Decision Confidence and Outcome Variability Optimally Regulate Separate Aspects of Hyperparameter Setting

Kobe Desender,Tom Verguts
DOI: https://doi.org/10.1101/2024.10.03.616475
2024-10-04
Abstract:Reinforcement learning models describe how agents learn about the world (value learning), and how they interact with their environment based on the learned information (decision policy). As in any optimization problem, it is important to set the process hyperparameters, a process which also is thought to be learned (meta-learning). Here, we test a key prediction of meta-learning frameworks, namely that there exist one or more meta-signals that govern hyperparameter setting.
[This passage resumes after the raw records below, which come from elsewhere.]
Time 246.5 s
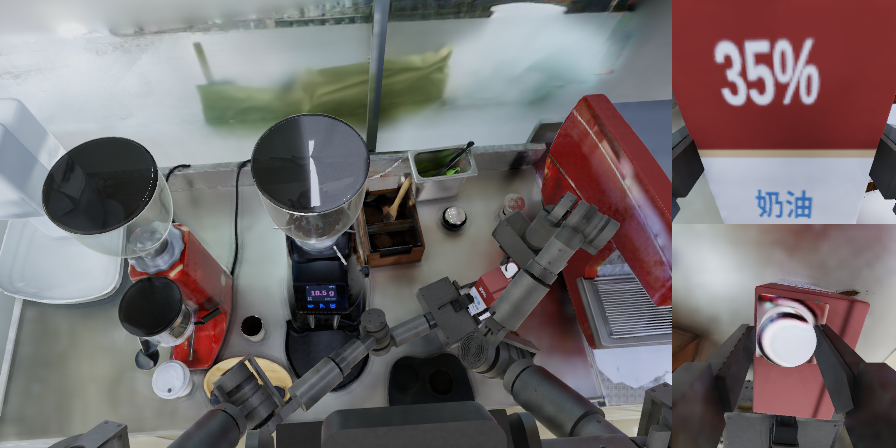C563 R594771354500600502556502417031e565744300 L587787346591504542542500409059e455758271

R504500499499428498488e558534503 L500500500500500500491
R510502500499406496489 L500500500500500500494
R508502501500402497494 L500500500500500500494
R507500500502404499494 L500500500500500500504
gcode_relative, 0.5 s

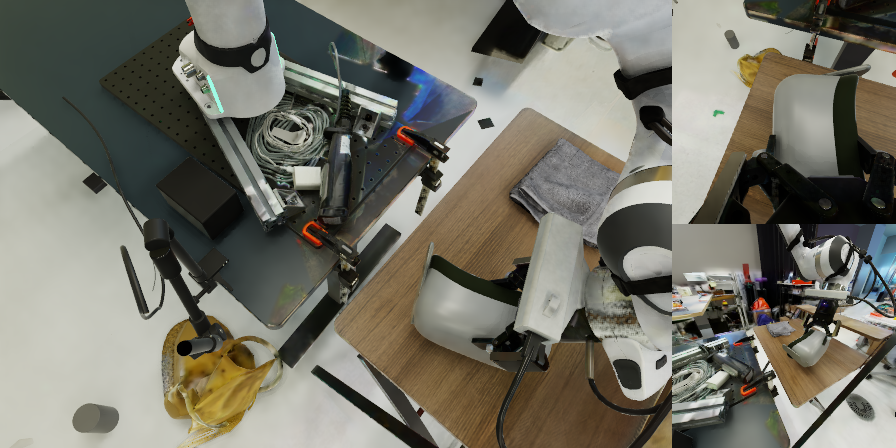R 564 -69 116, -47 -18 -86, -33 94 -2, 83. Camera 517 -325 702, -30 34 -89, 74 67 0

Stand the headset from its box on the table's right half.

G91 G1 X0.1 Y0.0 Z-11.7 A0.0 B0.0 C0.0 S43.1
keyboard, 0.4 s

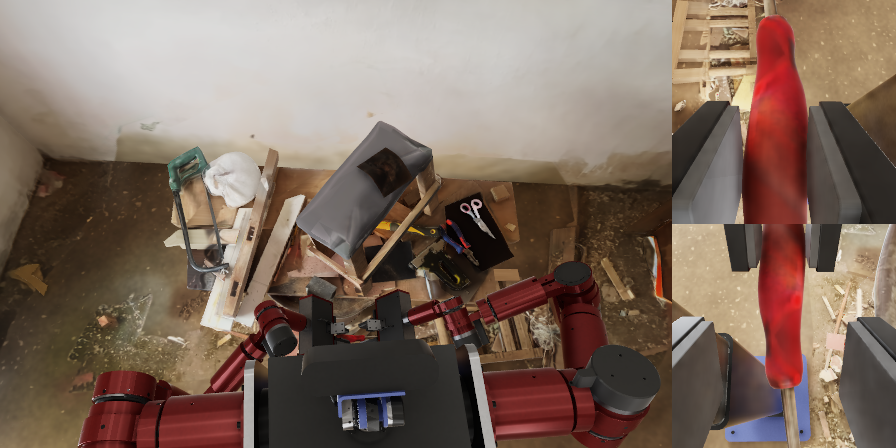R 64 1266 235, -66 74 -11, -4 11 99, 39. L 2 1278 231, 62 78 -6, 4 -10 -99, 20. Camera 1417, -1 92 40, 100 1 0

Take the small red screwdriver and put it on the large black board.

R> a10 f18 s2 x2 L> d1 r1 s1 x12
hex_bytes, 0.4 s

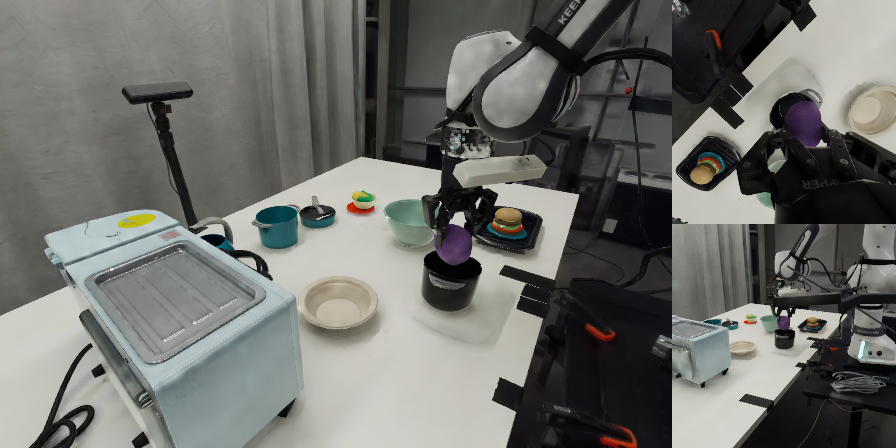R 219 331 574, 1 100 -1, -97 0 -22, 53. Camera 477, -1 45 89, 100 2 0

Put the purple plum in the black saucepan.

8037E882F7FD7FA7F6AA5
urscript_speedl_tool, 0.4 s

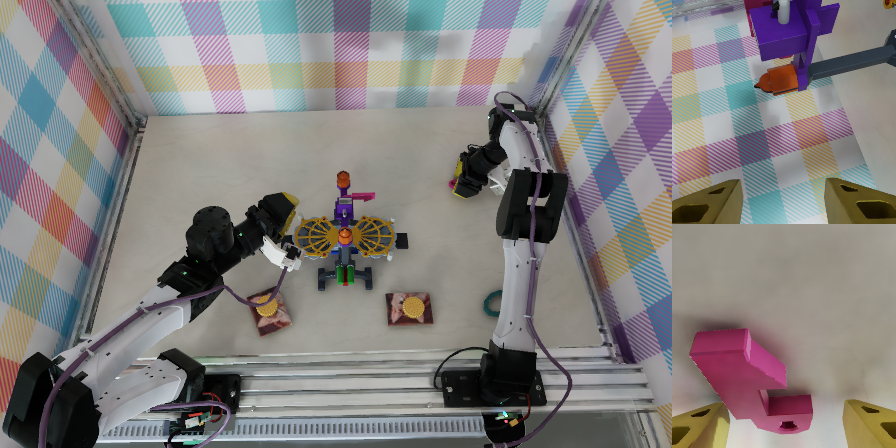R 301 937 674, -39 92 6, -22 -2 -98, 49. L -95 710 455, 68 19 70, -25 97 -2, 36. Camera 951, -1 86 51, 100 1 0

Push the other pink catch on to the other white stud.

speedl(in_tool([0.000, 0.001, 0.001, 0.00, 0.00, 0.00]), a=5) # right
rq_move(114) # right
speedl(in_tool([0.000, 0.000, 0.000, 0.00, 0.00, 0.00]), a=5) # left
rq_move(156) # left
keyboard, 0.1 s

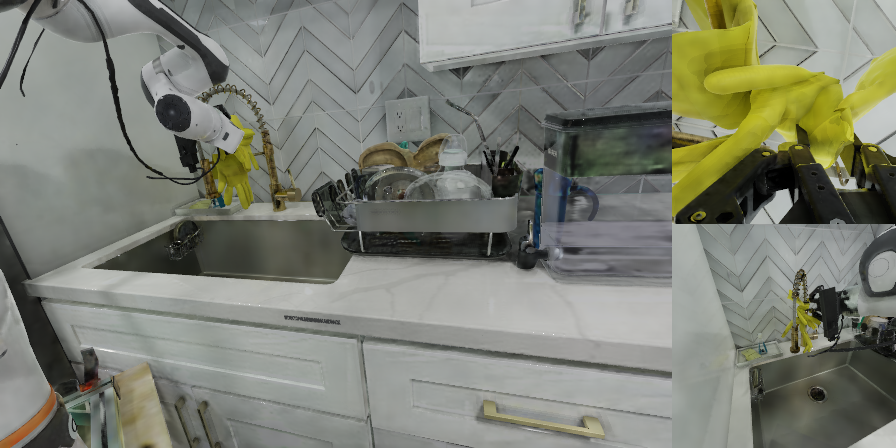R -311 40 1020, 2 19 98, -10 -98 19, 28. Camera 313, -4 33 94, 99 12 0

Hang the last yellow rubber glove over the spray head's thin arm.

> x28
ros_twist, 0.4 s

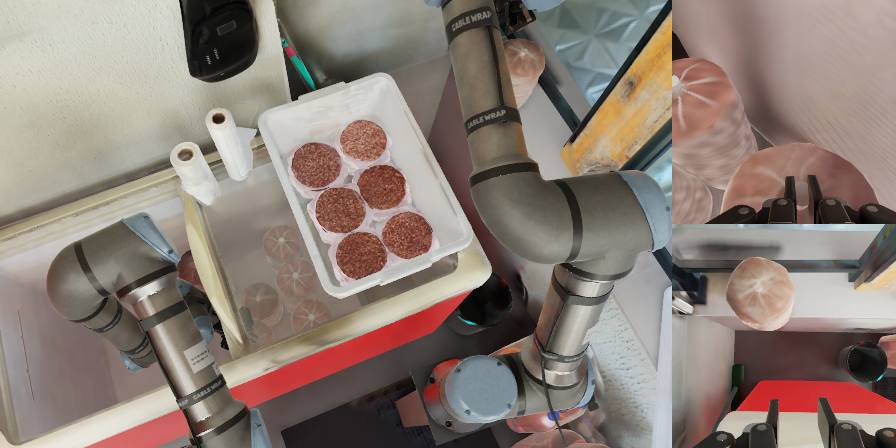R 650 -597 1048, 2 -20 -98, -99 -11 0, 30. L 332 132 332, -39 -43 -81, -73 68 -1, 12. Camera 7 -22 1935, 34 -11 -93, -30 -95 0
Specifically, we test whether decision confidence, in a context of varying outcome variability, informs hyperparameter setting. Participants performed a 2-armed bandit task with confidence ratings. Model comparison shows that confidence and outcome variability are differentially involved in hyperparameter setting. A high level of confidence in the previous choice decreased hyperparameter setting of decision noise on the current trial: when a trial was made with low confidence, the choice on the next trial tended to be more explorative (i.e. high decision noise). Outcome variability influenced another hyperparameter, the learning rate for positive prediction errors (thus affecting value learning). Both strategies are rational approaches that maximize earnings at different temporal loci: the modulation by confidence causes more frequent exploration early after a change point, the modulation by outcome variability is advantageous late after a change point. Finally, we show that (reported) confidence in value-based choices reflects the action value of the chosen option (irrespective of the unchosen value). In sum, decision confidence and outcome variability reflect distinct signals that optimally guide the setting of hyperparameters in decision policy and value learning, respectively.
Neuroscience
What problem does this paper attempt to address?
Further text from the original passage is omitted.